Specifically, ICS-CERT encourages asset owners to:

• Minimize network exposure for all control system devices. Critical devices should not directly face the Internet.
• Locate control system networks and remote devices behind firewalls and isolate them from the business network.
• When remote access is required, use secure methods such as Virtual Private Networks (VPNs), recognizing that VPN is only as secure as the connected devices.

The Control Systems Security Program (CSSP) also provides a recommended practices section for control systems on the CSSP web page. Several recommended practices are available for reading or download, including Improving Industrial Control Systems Cybersecurity with Defense-in-Depth Strategies.

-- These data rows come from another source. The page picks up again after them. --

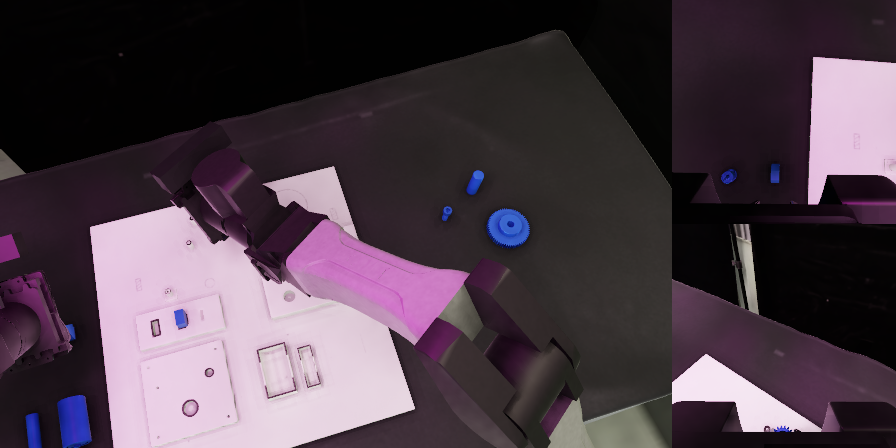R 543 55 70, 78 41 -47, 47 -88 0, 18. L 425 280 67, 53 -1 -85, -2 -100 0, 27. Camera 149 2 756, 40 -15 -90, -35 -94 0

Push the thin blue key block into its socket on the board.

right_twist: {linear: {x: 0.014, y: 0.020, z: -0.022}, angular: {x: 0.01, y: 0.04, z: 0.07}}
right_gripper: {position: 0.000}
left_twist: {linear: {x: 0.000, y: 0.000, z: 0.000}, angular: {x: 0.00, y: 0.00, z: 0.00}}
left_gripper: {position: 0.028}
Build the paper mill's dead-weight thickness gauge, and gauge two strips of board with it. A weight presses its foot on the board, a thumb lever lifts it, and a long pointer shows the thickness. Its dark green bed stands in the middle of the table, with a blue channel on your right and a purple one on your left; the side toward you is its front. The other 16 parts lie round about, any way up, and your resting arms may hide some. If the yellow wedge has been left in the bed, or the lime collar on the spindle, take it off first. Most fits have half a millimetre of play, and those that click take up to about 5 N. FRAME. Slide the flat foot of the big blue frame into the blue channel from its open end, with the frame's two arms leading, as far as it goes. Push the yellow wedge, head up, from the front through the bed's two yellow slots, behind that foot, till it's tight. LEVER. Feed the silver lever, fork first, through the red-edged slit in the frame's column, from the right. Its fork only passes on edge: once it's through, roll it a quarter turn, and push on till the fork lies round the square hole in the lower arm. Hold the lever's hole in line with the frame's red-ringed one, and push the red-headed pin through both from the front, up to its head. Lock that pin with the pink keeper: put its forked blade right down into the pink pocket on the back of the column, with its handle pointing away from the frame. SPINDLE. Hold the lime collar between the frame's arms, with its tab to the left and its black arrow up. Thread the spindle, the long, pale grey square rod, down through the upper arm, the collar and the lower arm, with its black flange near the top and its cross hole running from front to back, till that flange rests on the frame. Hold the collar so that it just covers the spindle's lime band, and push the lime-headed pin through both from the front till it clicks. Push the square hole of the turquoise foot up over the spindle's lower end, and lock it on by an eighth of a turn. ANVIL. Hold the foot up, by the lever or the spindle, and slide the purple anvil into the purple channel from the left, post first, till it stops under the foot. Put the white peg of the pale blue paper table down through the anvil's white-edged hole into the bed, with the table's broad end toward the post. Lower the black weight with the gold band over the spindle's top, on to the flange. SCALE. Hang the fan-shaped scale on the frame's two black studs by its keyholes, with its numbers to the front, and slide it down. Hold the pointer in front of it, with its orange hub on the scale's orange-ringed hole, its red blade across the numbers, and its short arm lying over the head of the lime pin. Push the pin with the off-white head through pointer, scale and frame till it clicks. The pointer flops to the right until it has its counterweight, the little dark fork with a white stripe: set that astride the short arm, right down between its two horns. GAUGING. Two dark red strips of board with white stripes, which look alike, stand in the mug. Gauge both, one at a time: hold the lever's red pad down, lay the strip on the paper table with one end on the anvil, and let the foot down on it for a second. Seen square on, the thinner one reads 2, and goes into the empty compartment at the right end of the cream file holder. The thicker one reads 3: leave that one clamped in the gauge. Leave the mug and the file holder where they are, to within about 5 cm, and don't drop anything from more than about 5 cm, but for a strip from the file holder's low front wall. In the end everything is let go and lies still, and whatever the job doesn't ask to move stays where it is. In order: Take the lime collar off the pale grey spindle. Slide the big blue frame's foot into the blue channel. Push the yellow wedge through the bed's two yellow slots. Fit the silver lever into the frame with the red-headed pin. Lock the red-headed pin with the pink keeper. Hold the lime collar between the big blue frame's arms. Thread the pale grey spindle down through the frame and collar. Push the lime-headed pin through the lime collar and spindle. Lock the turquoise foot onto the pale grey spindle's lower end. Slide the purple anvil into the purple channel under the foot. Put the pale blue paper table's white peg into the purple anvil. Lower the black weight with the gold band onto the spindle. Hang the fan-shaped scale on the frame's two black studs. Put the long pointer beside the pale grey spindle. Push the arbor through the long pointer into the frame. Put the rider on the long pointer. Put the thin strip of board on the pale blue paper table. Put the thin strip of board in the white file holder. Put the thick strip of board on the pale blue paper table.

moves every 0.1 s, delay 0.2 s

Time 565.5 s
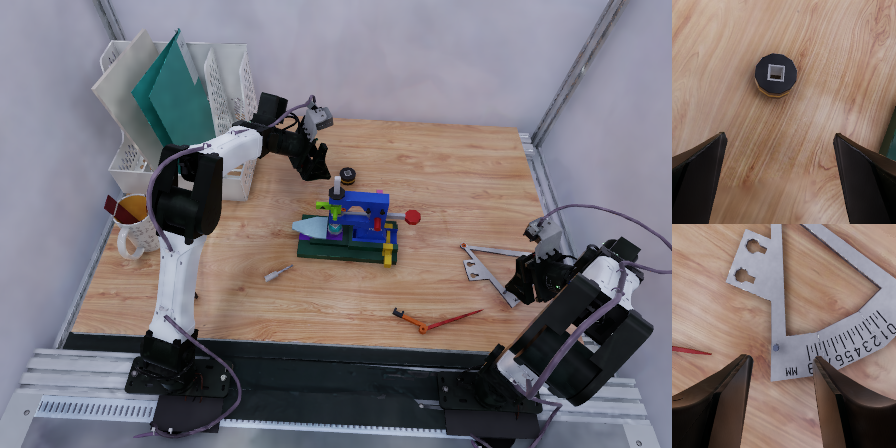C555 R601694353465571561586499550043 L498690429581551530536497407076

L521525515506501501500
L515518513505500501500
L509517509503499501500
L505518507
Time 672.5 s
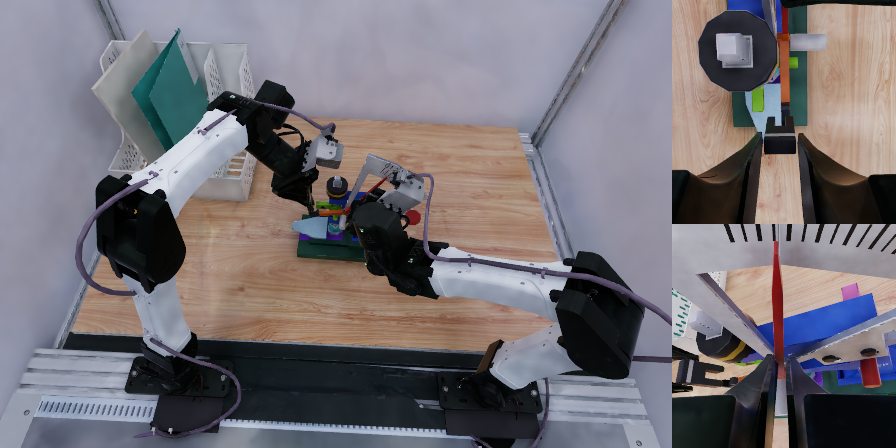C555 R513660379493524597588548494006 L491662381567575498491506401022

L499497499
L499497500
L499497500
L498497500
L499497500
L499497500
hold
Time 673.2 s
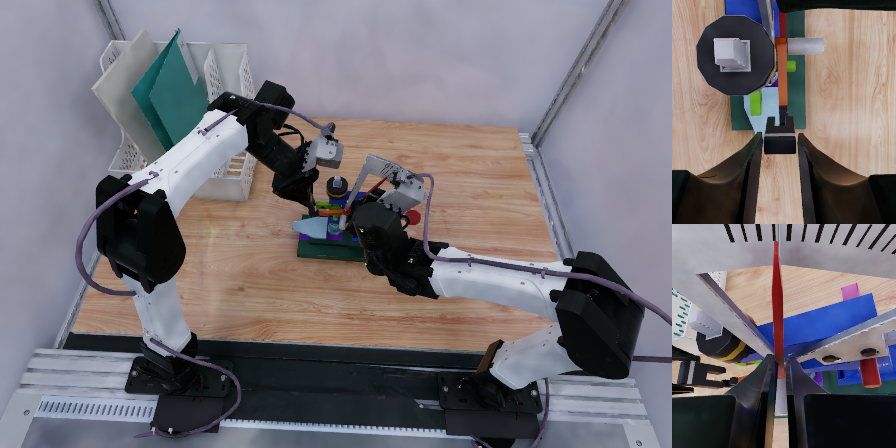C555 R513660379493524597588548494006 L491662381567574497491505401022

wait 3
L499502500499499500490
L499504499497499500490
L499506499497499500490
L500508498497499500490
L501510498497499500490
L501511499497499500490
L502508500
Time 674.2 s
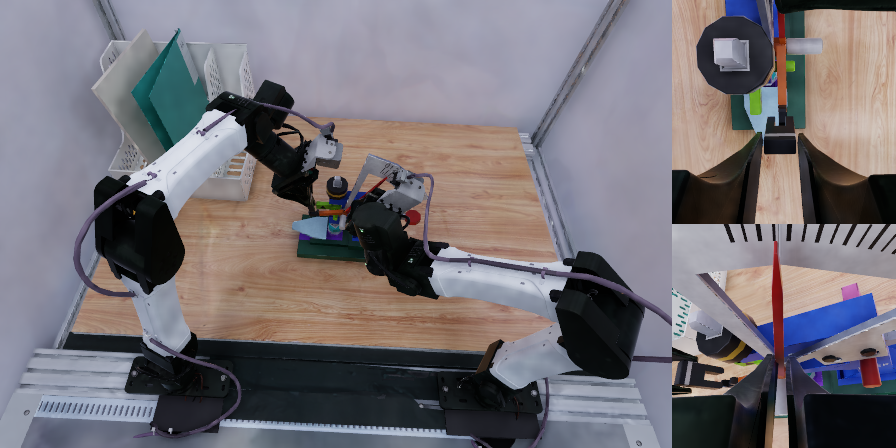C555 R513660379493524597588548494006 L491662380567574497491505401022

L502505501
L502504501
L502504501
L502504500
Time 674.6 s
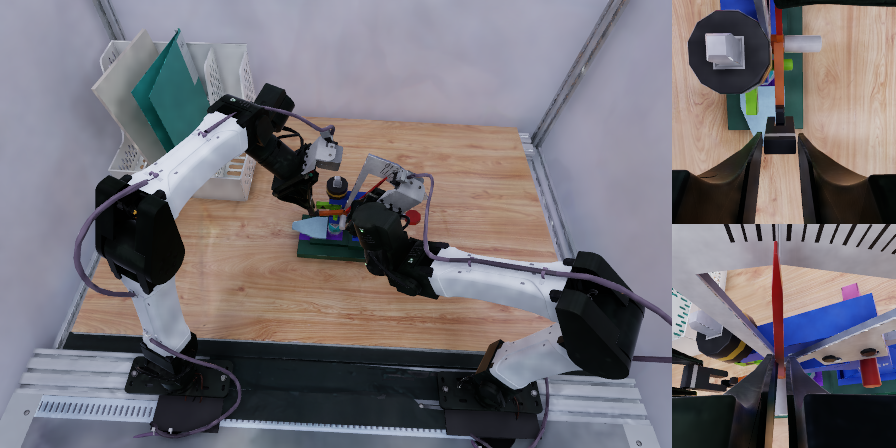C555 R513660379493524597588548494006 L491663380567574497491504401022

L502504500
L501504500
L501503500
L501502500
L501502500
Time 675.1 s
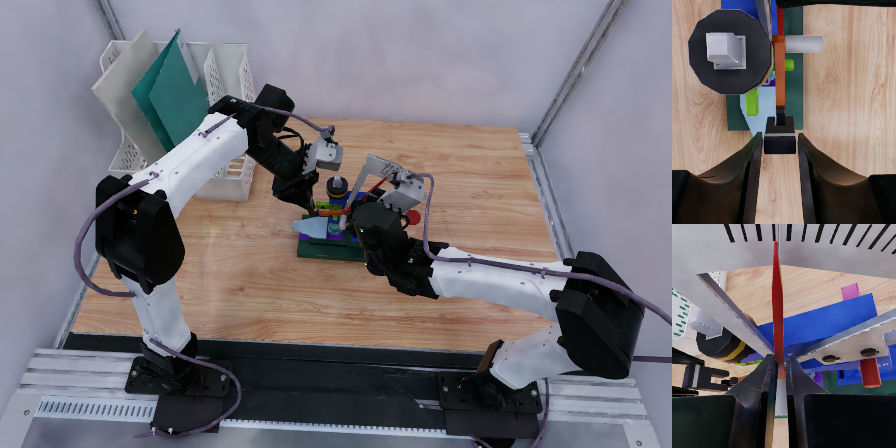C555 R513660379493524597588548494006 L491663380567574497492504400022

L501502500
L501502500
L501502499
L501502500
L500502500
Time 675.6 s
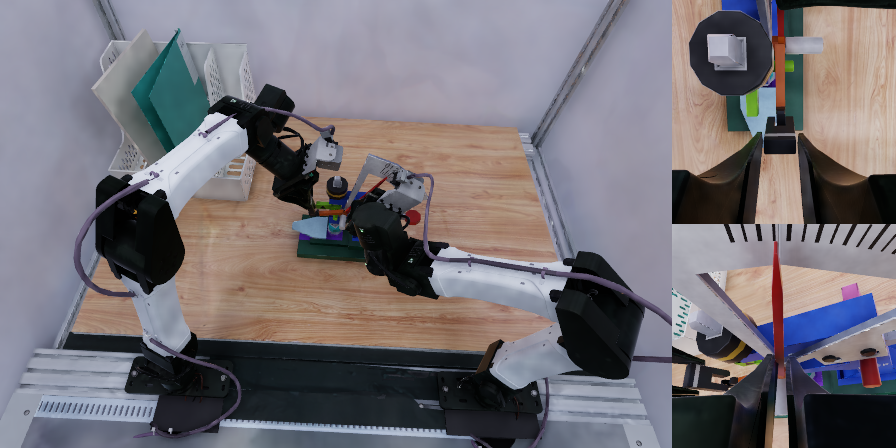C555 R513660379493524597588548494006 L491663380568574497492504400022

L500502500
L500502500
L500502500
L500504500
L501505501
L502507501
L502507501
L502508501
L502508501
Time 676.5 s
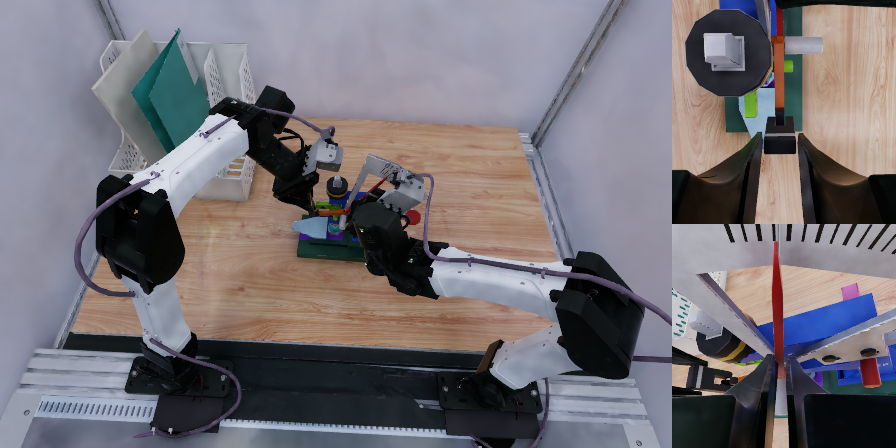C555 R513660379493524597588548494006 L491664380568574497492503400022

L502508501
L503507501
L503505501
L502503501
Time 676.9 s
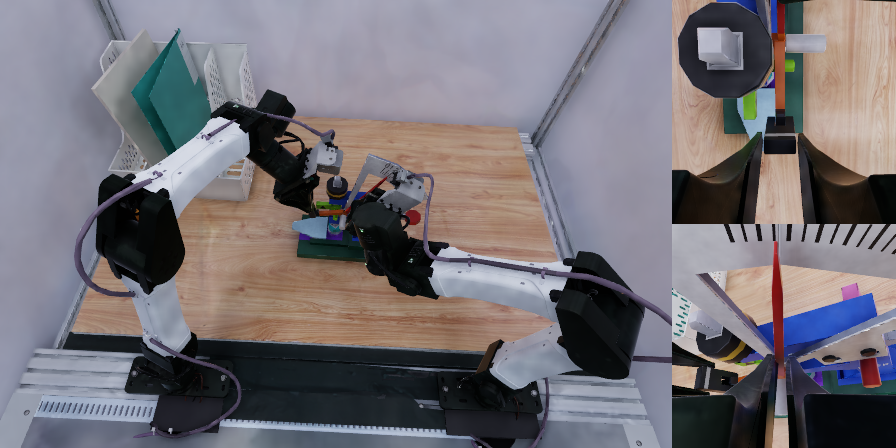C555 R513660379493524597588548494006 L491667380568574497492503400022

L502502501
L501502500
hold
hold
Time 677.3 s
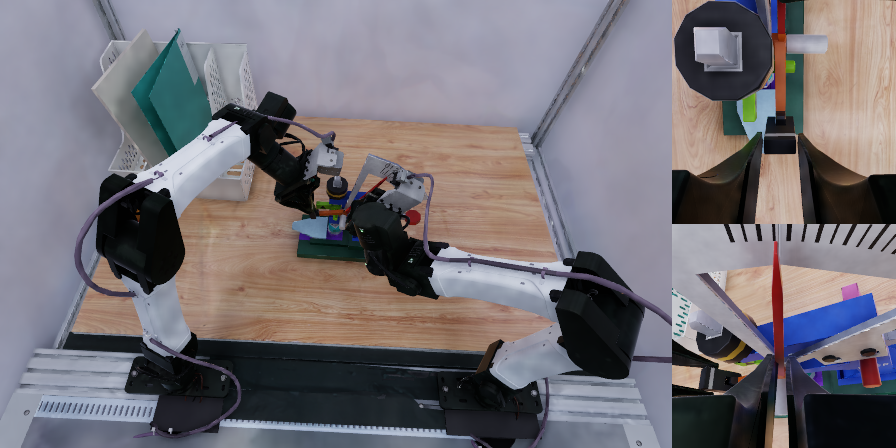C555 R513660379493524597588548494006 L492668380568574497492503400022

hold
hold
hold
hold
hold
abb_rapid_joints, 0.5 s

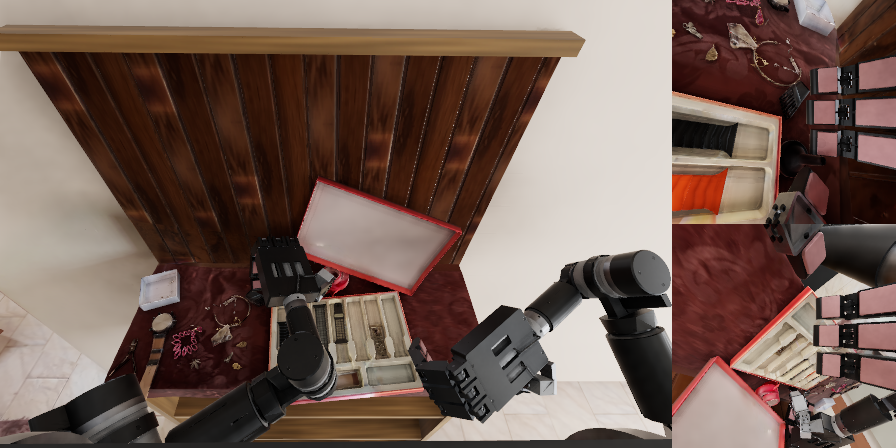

ICS-CERT reminds organizations to perform proper impact analysis and risk assessment prior to taking defensive measures.
In addition, ICS-CERT recommends that users take the following measures to protect themselves from social engineering attacks:

1. Do not click web links or open unsolicited attachments in e-mail messages.
2. Refer to Recognizing and Avoiding Email Scams for more information on avoiding e-mail scams
3. Refer to Avoiding Social Engineering and Phishing Attacks for more information on social engineering attacks.

Organizations observing any suspected malicious activity should follow their established internal procedures and report their findings to ICS-CERT for tracking and correlation against other incidents.